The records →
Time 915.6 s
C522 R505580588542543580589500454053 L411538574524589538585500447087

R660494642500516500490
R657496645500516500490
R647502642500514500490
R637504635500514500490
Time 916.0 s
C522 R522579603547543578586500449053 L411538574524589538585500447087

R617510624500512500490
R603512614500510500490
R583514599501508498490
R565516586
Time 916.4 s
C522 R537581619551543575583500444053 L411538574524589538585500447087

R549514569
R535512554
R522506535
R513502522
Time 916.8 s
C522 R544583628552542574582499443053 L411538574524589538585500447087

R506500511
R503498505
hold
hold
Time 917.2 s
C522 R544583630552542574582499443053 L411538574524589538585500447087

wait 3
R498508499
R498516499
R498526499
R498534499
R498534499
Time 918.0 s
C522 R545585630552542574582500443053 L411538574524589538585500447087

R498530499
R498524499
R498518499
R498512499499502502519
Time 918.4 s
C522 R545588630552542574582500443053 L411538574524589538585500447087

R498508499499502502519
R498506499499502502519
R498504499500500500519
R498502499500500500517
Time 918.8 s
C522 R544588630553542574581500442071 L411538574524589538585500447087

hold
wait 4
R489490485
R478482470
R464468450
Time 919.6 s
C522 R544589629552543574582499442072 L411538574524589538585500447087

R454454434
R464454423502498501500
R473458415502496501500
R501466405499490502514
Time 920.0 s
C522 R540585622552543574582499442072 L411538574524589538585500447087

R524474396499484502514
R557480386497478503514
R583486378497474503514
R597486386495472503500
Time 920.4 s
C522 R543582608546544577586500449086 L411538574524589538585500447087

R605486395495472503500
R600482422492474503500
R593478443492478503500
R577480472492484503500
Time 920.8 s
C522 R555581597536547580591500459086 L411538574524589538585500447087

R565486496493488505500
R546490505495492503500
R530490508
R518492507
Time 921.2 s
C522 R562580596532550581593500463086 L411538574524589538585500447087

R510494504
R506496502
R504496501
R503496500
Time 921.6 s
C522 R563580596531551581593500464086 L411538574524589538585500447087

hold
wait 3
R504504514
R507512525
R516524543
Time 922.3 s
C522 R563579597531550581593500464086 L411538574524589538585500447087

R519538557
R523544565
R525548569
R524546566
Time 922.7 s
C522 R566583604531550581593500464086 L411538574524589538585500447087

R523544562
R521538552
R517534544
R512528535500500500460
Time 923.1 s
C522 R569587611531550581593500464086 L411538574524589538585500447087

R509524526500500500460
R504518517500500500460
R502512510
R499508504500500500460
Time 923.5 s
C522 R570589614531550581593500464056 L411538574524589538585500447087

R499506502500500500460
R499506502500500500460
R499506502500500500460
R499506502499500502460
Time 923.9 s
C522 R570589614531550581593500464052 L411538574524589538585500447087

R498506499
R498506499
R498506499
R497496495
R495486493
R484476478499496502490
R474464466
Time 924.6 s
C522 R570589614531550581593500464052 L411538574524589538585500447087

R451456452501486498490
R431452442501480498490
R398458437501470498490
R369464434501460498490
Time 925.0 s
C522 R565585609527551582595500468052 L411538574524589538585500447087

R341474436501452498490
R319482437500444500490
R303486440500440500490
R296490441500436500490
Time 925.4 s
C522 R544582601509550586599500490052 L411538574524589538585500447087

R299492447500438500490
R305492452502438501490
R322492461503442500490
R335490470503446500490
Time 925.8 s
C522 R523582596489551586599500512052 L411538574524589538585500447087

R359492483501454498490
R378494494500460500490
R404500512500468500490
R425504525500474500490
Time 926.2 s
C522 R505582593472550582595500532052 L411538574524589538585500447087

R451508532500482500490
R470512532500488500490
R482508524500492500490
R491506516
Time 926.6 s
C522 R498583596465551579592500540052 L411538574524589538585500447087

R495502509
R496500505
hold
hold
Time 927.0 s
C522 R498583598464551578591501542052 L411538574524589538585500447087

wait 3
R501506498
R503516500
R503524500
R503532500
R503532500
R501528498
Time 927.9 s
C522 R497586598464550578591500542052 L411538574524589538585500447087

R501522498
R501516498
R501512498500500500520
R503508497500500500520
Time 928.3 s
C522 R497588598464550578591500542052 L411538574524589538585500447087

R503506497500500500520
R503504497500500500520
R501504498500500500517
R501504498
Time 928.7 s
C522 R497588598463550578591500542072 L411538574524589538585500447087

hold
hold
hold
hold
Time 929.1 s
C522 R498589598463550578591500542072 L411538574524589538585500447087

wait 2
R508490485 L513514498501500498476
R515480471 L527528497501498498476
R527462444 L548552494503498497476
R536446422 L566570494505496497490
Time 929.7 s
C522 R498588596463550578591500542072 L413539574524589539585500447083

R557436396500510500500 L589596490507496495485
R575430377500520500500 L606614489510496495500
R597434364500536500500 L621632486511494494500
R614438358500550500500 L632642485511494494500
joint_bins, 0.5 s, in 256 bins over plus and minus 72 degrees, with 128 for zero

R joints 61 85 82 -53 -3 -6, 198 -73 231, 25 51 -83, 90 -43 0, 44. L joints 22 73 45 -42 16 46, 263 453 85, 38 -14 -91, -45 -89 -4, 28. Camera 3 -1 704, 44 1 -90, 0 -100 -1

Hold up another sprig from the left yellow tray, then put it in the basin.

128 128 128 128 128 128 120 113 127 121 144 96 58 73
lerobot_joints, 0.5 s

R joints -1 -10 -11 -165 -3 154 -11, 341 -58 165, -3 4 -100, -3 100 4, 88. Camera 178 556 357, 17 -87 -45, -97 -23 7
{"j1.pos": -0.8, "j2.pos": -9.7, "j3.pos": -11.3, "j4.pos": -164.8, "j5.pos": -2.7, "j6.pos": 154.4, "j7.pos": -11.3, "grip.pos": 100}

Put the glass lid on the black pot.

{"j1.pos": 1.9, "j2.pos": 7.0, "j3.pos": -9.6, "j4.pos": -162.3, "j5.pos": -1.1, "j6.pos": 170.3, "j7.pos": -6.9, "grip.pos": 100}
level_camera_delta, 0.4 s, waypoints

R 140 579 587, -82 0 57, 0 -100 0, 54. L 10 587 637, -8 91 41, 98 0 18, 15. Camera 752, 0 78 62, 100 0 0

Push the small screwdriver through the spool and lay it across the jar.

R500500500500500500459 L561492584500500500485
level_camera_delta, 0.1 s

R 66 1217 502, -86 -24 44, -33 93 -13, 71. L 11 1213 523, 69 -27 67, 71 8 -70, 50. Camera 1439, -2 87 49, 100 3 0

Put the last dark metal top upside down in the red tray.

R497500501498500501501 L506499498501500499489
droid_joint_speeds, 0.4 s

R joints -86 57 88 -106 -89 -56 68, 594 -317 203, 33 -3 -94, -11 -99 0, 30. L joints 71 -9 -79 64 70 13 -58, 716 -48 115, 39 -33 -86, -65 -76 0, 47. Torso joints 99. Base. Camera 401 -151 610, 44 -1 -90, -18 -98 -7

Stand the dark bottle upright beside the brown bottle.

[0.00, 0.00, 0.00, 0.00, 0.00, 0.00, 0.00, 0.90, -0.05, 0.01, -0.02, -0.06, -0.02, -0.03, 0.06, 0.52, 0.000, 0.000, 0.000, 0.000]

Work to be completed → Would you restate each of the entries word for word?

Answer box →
Time 915.6 s
C522 R505580588542543580589500454053 L411538574524589538585500447087

R660494642500516500490
R657496645500516500490
R647502642500514500490
R637504635500514500490
Time 916.0 s
C522 R522579603547543578586500449053 L411538574524589538585500447087

R617510624500512500490
R603512614500510500490
R583514599501508498490
R565516586
Time 916.4 s
C522 R537581619551543575583500444053 L411538574524589538585500447087

R549514569
R535512554
R522506535
R513502522
Time 916.8 s
C522 R544583628552542574582499443053 L411538574524589538585500447087

R506500511
R503498505
hold
hold
Time 917.2 s
C522 R544583630552542574582499443053 L411538574524589538585500447087

wait 3
R498508499
R498516499
R498526499
R498534499
R498534499
Time 918.0 s
C522 R545585630552542574582500443053 L411538574524589538585500447087

R498530499
R498524499
R498518499
R498512499499502502519
Time 918.4 s
C522 R545588630552542574582500443053 L411538574524589538585500447087

R498508499499502502519
R498506499499502502519
R498504499500500500519
R498502499500500500517
Time 918.8 s
C522 R544588630553542574581500442071 L411538574524589538585500447087

hold
wait 4
R489490485
R478482470
R464468450
Time 919.6 s
C522 R544589629552543574582499442072 L411538574524589538585500447087

R454454434
R464454423502498501500
R473458415502496501500
R501466405499490502514
Time 920.0 s
C522 R540585622552543574582499442072 L411538574524589538585500447087

R524474396499484502514
R557480386497478503514
R583486378497474503514
R597486386495472503500
Time 920.4 s
C522 R543582608546544577586500449086 L411538574524589538585500447087

R605486395495472503500
R600482422492474503500
R593478443492478503500
R577480472492484503500
Time 920.8 s
C522 R555581597536547580591500459086 L411538574524589538585500447087

R565486496493488505500
R546490505495492503500
R530490508
R518492507
Time 921.2 s
C522 R562580596532550581593500463086 L411538574524589538585500447087

R510494504
R506496502
R504496501
R503496500
Time 921.6 s
C522 R563580596531551581593500464086 L411538574524589538585500447087

hold
wait 3
R504504514
R507512525
R516524543
Time 922.3 s
C522 R563579597531550581593500464086 L411538574524589538585500447087

R519538557
R523544565
R525548569
R524546566
Time 922.7 s
C522 R566583604531550581593500464086 L411538574524589538585500447087

R523544562
R521538552
R517534544
R512528535500500500460
Time 923.1 s
C522 R569587611531550581593500464086 L411538574524589538585500447087

R509524526500500500460
R504518517500500500460
R502512510
R499508504500500500460
Time 923.5 s
C522 R570589614531550581593500464056 L411538574524589538585500447087

R499506502500500500460
R499506502500500500460
R499506502500500500460
R499506502499500502460
Time 923.9 s
C522 R570589614531550581593500464052 L411538574524589538585500447087

R498506499
R498506499
R498506499
R497496495
R495486493
R484476478499496502490
R474464466
Time 924.6 s
C522 R570589614531550581593500464052 L411538574524589538585500447087

R451456452501486498490
R431452442501480498490
R398458437501470498490
R369464434501460498490
Time 925.0 s
C522 R565585609527551582595500468052 L411538574524589538585500447087

R341474436501452498490
R319482437500444500490
R303486440500440500490
R296490441500436500490
Time 925.4 s
C522 R544582601509550586599500490052 L411538574524589538585500447087

R299492447500438500490
R305492452502438501490
R322492461503442500490
R335490470503446500490
Time 925.8 s
C522 R523582596489551586599500512052 L411538574524589538585500447087

R359492483501454498490
R378494494500460500490
R404500512500468500490
R425504525500474500490
Time 926.2 s
C522 R505582593472550582595500532052 L411538574524589538585500447087

R451508532500482500490
R470512532500488500490
R482508524500492500490
R491506516
Time 926.6 s
C522 R498583596465551579592500540052 L411538574524589538585500447087

R495502509
R496500505
hold
hold
Time 927.0 s
C522 R498583598464551578591501542052 L411538574524589538585500447087

wait 3
R501506498
R503516500
R503524500
R503532500
R503532500
R501528498
Time 927.9 s
C522 R497586598464550578591500542052 L411538574524589538585500447087

R501522498
R501516498
R501512498500500500520
R503508497500500500520
Time 928.3 s
C522 R497588598464550578591500542052 L411538574524589538585500447087

R503506497500500500520
R503504497500500500520
R501504498500500500517
R501504498
Time 928.7 s
C522 R497588598463550578591500542072 L411538574524589538585500447087

hold
hold
hold
hold
Time 929.1 s
C522 R498589598463550578591500542072 L411538574524589538585500447087

wait 2
R508490485 L513514498501500498476
R515480471 L527528497501498498476
R527462444 L548552494503498497476
R536446422 L566570494505496497490
Time 929.7 s
C522 R498588596463550578591500542072 L413539574524589539585500447083

R557436396500510500500 L589596490507496495485
R575430377500520500500 L606614489510496495500
R597434364500536500500 L621632486511494494500
R614438358500550500500 L632642485511494494500
joint_bins, 0.5 s, in 256 bins over plus and minus 72 degrees, with 128 for zero

R joints 61 85 82 -53 -3 -6, 198 -73 231, 25 51 -83, 90 -43 0, 44. L joints 22 73 45 -42 16 46, 263 453 85, 38 -14 -91, -45 -89 -4, 28. Camera 3 -1 704, 44 1 -90, 0 -100 -1

Hold up another sprig from the left yellow tray, then put it in the basin.

128 128 128 128 128 128 120 113 127 121 144 96 58 73
lerobot_joints, 0.5 s

R joints -1 -10 -11 -165 -3 154 -11, 341 -58 165, -3 4 -100, -3 100 4, 88. Camera 178 556 357, 17 -87 -45, -97 -23 7
{"j1.pos": -0.8, "j2.pos": -9.7, "j3.pos": -11.3, "j4.pos": -164.8, "j5.pos": -2.7, "j6.pos": 154.4, "j7.pos": -11.3, "grip.pos": 100}

Put the glass lid on the black pot.

{"j1.pos": 1.9, "j2.pos": 7.0, "j3.pos": -9.6, "j4.pos": -162.3, "j5.pos": -1.1, "j6.pos": 170.3, "j7.pos": -6.9, "grip.pos": 100}
level_camera_delta, 0.4 s, waypoints

R 140 579 587, -82 0 57, 0 -100 0, 54. L 10 587 637, -8 91 41, 98 0 18, 15. Camera 752, 0 78 62, 100 0 0

Push the small screwdriver through the spool and lay it across the jar.

R500500500500500500459 L561492584500500500485
level_camera_delta, 0.1 s

R 66 1217 502, -86 -24 44, -33 93 -13, 71. L 11 1213 523, 69 -27 67, 71 8 -70, 50. Camera 1439, -2 87 49, 100 3 0

Put the last dark metal top upside down in the red tray.

R497500501498500501501 L506499498501500499489
droid_joint_speeds, 0.4 s

R joints -86 57 88 -106 -89 -56 68, 594 -317 203, 33 -3 -94, -11 -99 0, 30. L joints 71 -9 -79 64 70 13 -58, 716 -48 115, 39 -33 -86, -65 -76 0, 47. Torso joints 99. Base. Camera 401 -151 610, 44 -1 -90, -18 -98 -7

Stand the dark bottle upright beside the brown bottle.

[0.00, 0.00, 0.00, 0.00, 0.00, 0.00, 0.00, 0.90, -0.05, 0.01, -0.02, -0.06, -0.02, -0.03, 0.06, 0.52, 0.000, 0.000, 0.000, 0.000]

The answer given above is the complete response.